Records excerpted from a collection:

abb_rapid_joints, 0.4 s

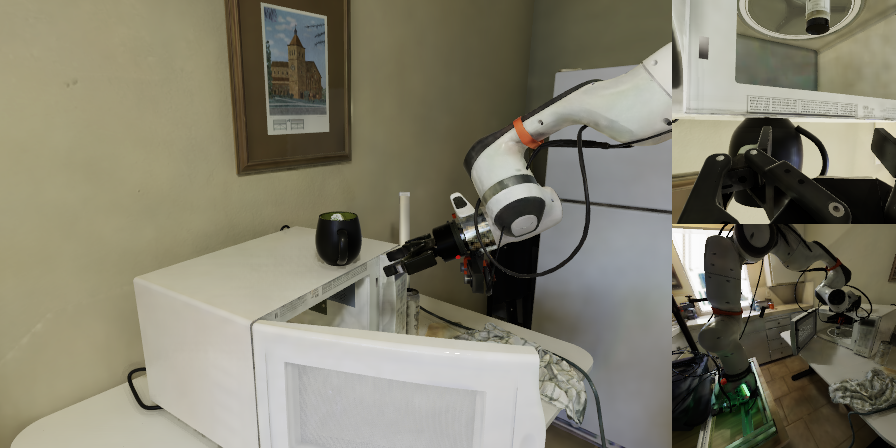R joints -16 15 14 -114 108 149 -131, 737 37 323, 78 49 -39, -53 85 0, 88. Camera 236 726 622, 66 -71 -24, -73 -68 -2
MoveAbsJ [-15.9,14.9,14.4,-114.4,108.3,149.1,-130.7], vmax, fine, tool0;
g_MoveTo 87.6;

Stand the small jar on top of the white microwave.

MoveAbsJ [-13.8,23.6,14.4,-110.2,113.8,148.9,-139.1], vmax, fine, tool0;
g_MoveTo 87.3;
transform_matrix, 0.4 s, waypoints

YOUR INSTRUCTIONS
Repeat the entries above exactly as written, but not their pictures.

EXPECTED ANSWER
abb_rapid_joints, 0.4 s

R joints -16 15 14 -114 108 149 -131, 737 37 323, 78 49 -39, -53 85 0, 88. Camera 236 726 622, 66 -71 -24, -73 -68 -2
MoveAbsJ [-15.9,14.9,14.4,-114.4,108.3,149.1,-130.7], vmax, fine, tool0;
g_MoveTo 87.6;

Stand the small jar on top of the white microwave.

MoveAbsJ [-13.8,23.6,14.4,-110.2,113.8,148.9,-139.1], vmax, fine, tool0;
g_MoveTo 87.3;
transform_matrix, 0.4 s, waypoints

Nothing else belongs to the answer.